The LiSSS is a corpus for evaluating emotions Spanish in literary texts. The LiSSS corpus is constituted by clusters of related literary sentences, phrases and paragraphs along with five reference emotions selected by human annotators:
We have collected literary (poetic, narration, stories, etc.) Spanish sentences and phrases from books or Internet. Each cluster is composed of related sentences describing a specific emotion about Love, Fear, Happiness, Anger and Sadness/Pain (see our paper for more details). The corpus is coded using an emotion code: (A,L,F,H,S). A sentence may belong to several clusters.

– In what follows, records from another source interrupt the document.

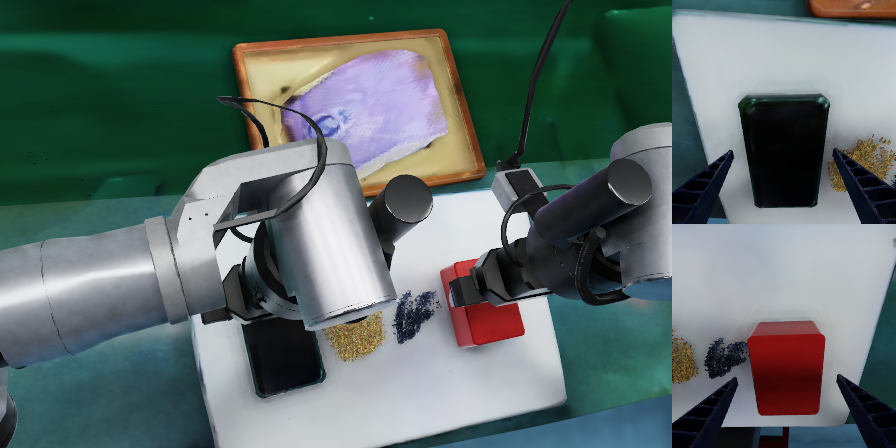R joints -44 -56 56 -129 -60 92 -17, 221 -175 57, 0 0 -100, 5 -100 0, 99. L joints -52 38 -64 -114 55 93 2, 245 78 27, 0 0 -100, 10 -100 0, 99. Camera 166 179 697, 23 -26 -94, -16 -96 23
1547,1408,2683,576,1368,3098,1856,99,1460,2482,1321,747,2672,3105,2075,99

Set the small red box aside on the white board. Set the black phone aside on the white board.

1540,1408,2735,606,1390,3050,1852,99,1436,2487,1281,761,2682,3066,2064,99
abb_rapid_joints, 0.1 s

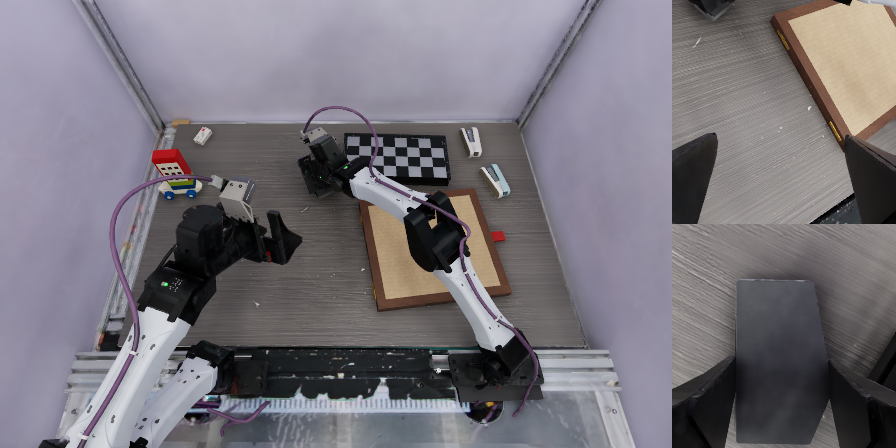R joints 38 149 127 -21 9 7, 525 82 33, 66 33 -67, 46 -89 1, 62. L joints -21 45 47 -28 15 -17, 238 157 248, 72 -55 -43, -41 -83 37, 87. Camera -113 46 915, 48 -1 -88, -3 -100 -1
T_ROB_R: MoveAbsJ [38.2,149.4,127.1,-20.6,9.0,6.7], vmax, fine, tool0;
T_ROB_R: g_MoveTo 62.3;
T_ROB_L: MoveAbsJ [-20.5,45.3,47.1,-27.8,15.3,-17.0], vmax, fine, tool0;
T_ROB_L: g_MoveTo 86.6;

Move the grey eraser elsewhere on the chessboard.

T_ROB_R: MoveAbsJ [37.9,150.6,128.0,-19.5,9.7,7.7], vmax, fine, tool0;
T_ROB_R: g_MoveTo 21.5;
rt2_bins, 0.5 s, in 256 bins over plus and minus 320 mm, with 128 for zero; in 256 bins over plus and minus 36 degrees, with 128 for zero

The text format is: unique ID, emotion code, the sentence and the author (tabs are separators). By example:
1A El odio es la venganza de un cobarde intimidado. # George Bernard Shaw
2A El desprecio debe ser el más misterioso de nuestros sentimientos. # Antoine de Rivarol
3LS Lo único que me duele de morir, es que no sea de amor. # Gabriel García Márquez
4F Cuando se viaja en avión solamente existen dos clases de emociones: el aburrimiento y el terror. # Orson Welles
5A La ira es una locura corta. # Horacio
6A El odio es el invierno del corazón. # Victor Hugo
7AF Intenta no ocupar tu vida en odiar y tener miedo. # Stendhal
8HS No somos felices: nuestra felicidad es el silencio de la desgracia. # Jules Renard
9S He cometido el peor pecado que un hombre puede cometer. No he sido feliz # Jorge Luis Borges
10H Felicidad no es hacer lo que uno quiere, sino querer lo que uno hace. # Jean Paul Sartre
11A Si los hombres se odian, nada se puede hacer. # José Saramago
In XML format each champ is separated using suitable xml tags.
The corpus has been single-annotated (more than 42 000 tokens but the number of sentences increase as the new versions go on) or multi-annotated (several annotators, two voting strategies, but the number of annotators may increase). Versions tagged using Freeling 4.1 are also availables.
The LiSSS corpus in formats XML/text (encoding utf8, GNU/Linux end-of-line) is distributed under LGPL license. New versions, with more literary sentences, phrases and annotations will be aggregated periodically.
Multi-annotated corpora (202 authors, 500 sentences; output/tagged Freeling 4.1; XML/text format)
Single-annotated corpora (output/tagged Freeling 4.1; XML/text format)
How to cite this corpus? If you use LiSSS corpus, please cite:
@article{lisss:2020:torres+moreno,
author = {Juan-Manuel Torres-Moreno and Luis-Gil Moreno-Jim{\'{e}}nez},
title = {LiSSS: A toy corpus of Spanish Literary Sentences for Emotions detection },
journal = {arXiv},
volume = {2005.08223v1},
year = {2020}
}
@conference{lisss:2020:moreno+torres,
author = {Luis-Gil Moreno-Jim{\'{e}}nez and Juan-Manuel Torres-Moreno},
title = {LISS: A Corpus of Literary Spanish Sentimental Sentences for Emotions Detection},
journal = {CILCC},
pages = {63--68},
year = {2020}
}